Facile sarebbe stato allor comprendere a quale donna H’Anel potesse lì star offrendo riferimento. E nessuno fra tutti i presenti, neppure Be’Wahr, ebbe in tal senso a riservarsi occasione di dubbio alcuno, volgendo l’attenzione verso colei che, più di tutte, lì aveva subito negativamente il corso di quei pur tragici eventi, e che, inginocchiata a terra, con le mani e la fronte contro un vetro parzialmente in frantumi, osservava ancor attonita l’orrore del quale non avrebbe potuto ovviare a sentirsi responsabile.

« Quante volte, nel nostro mondo natale, vi sono state creature da tutti credute, e credute per secoli immemori, quali immortali, che quella donna ha sconfitto e ucciso, dimostrandone la quieta mortalità…?! » insistette H’Anel, non volendo permettere alla propria quasi madre di abbattersi, nella quieta consapevolezza di quanto, se davvero avessero allor perduto Midda Bontor, avrebbero necessariamente perduto ogni cosa, laddove soltanto ella, in fondo, avrebbe avuto legittimamente a dover essere riconosciuta come la chiave di volta per la sopravvivenza di tutti loro « Addirittura un dio è caduto per mano di quella donna!... » proclamò, in riferimento alla morte di Kah, padre di Desmair, evento in conseguenza al quale ella aveva guadagnato, di diritto, il titolo di Ucciditrice di Dei « Dannazione… un dio! » sottolineò con enfasi, levando le mani verso l’alto, a meglio evidenziare l’enormità della cosa « E se anche un dio è caduto per mano tua, Midda… forse sarà la nostra giovane età, ma M’Eu e io non siamo francamente disposti ad arrenderci di fronte al primo Progenitore che passa sopra la nostra testa. » concluse, non avendo null’altro da poter aggiungere, nella speranza che quelle parole potessero aver scosso a sufficienza l’animo della propria indiretta interlocutrice, permettendole di riprendersi dallo sconforto nel quale sembrava essere precipitata.

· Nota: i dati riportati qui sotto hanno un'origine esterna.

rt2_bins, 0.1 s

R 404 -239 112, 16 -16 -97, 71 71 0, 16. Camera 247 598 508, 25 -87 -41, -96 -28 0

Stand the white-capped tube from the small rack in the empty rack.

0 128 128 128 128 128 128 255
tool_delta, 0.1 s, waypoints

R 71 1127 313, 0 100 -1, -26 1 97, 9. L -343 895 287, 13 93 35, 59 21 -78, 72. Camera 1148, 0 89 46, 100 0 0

« Se è per questo neppure Howe e io! » si accodò psicologicamente Be’Wahr, includendo in tal senso anche il fratello e il fratello che, al di là di tutto il proprio apparente cinismo, aveva affrontato già troppe volte l’”impossibile” accanto a Midda per poter veramente continuare a ritenerlo tale.
« Beh… » esitò Duva, aggrottando la fronte « Lys’sh e io non veniamo dal vostro mondo. E non abbiamo mai incontrato prima un dio… » puntualizzò, a scanso di equivoci, sebbene, probabilmente, quanto nel cielo in quel momento avrebbe avuto a dover essere inteso decisamente prossimo a una simile definizione « … ma credo di poter parlare a nome di entrambe nel dire che non siamo disposte ad arrenderci. E che continueremo a lottare come abbiamo sempre fatto. » annuì, incontrando, in tal senso, il quieto sostegno dell’ofidiana propria compagna d’arme e sorella di vita.

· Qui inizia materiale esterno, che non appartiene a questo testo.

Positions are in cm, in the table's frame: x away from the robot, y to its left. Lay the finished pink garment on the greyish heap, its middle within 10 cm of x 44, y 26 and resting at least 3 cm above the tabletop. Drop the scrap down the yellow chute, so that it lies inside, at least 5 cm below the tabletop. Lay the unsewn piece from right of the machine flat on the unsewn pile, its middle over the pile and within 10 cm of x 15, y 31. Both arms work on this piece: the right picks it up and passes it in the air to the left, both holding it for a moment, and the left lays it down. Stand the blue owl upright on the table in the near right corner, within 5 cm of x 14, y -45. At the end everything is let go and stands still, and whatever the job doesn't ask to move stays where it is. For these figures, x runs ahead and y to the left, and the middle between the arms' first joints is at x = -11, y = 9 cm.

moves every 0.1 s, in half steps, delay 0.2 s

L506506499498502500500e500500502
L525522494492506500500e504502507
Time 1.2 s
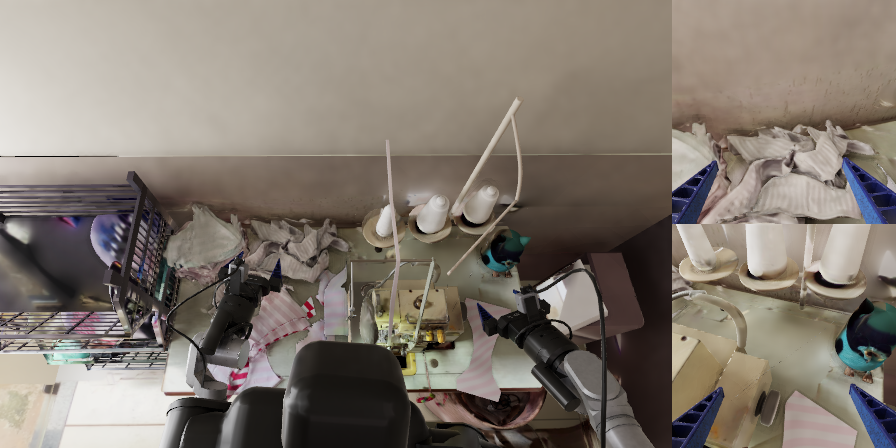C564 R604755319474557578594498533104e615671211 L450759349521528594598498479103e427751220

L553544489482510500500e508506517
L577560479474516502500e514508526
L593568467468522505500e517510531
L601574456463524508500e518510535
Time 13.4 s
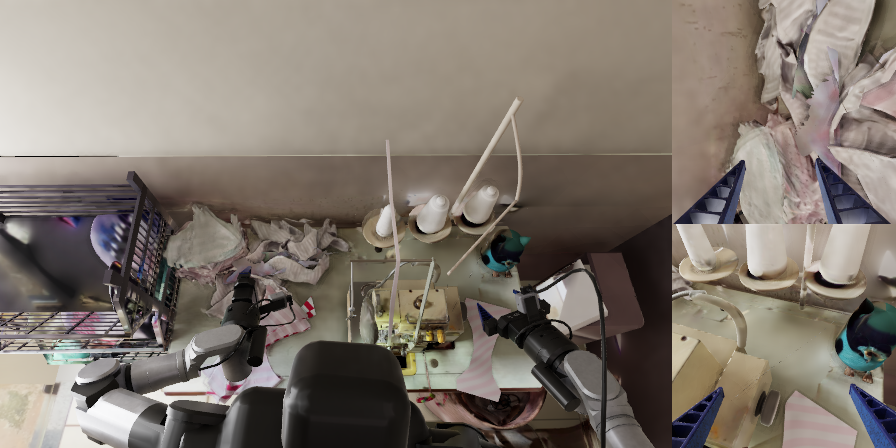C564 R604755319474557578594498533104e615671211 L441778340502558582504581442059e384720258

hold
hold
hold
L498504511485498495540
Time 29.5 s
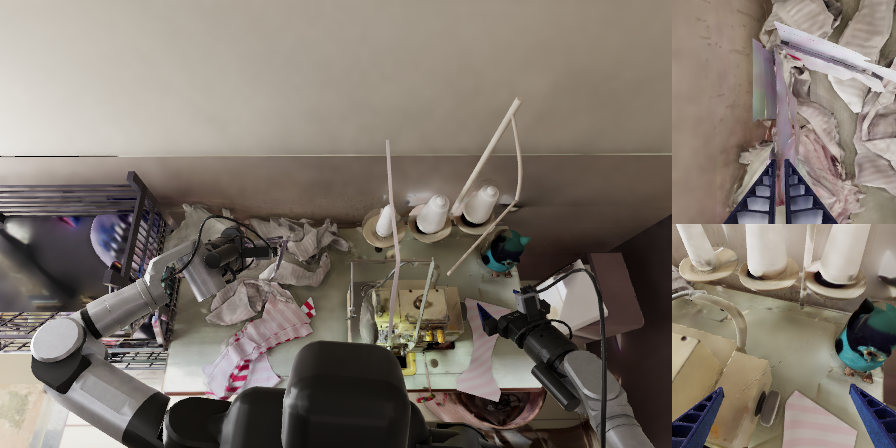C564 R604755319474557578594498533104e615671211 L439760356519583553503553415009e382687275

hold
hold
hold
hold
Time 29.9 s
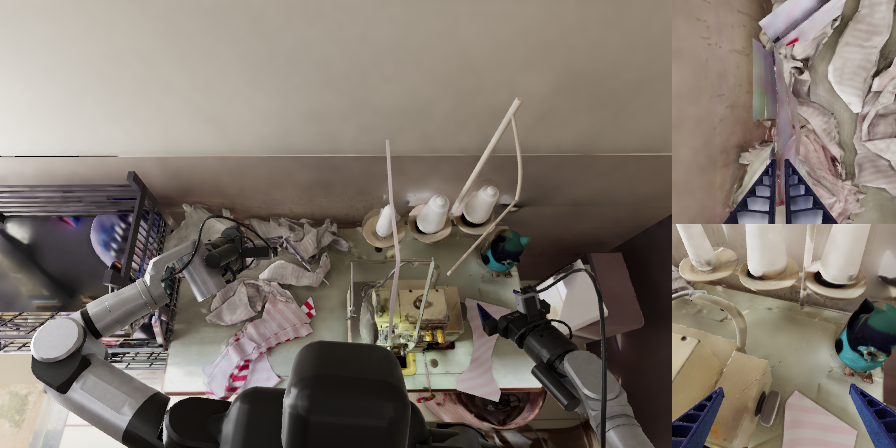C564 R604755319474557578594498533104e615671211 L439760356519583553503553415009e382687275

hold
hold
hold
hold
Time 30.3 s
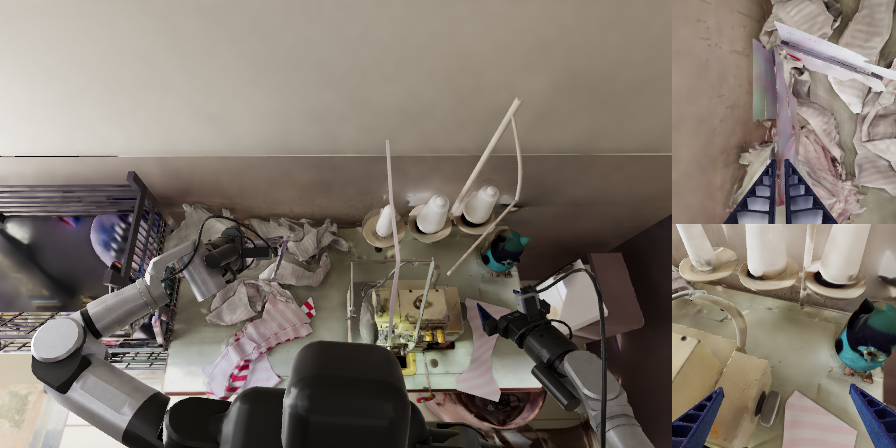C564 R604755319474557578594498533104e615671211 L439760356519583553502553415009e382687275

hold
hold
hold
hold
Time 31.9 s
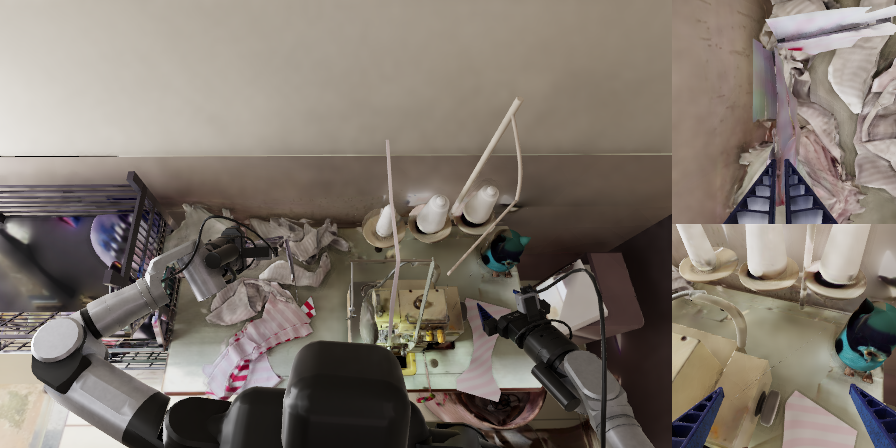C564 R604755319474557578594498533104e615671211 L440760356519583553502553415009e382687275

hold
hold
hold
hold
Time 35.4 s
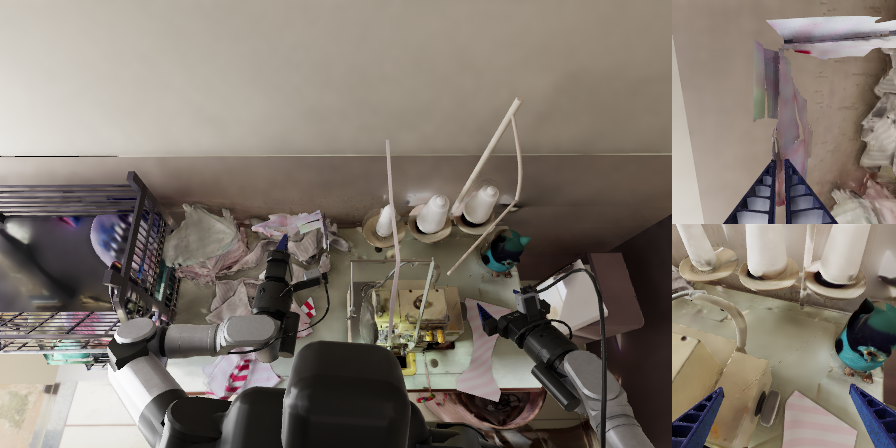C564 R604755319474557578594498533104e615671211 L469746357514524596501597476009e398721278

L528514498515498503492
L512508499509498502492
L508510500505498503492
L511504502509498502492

Un fugace momento di silenzio sembrò sottintendere la necessità di intervento, in quel momento di reciproca incitazione, di coloro che, in tal senso, ancora non si erano espressi… e, in ciò, ad affrettarsi a prendere voce fu allora Rín, decisamente in imbarazzo nel non potersi personalmente censire all’interno di quella schiera di guerrieri e, ciò non di meno, nel non volersi neppur sottrarre dal proprio impegno in quella compagnia: « Io sono quella che ha imparato a viaggiare attraverso il multiverso… » sorrise, non senza un certo, doveroso, orgoglio in tal senso « “Impossibile” è soltanto un modo per definire ciò che non siamo ancora riusciti a fare… non ciò che non siamo in grado di fare! » sancì, offrendo in tal senso il proprio quieto contributo alla questione.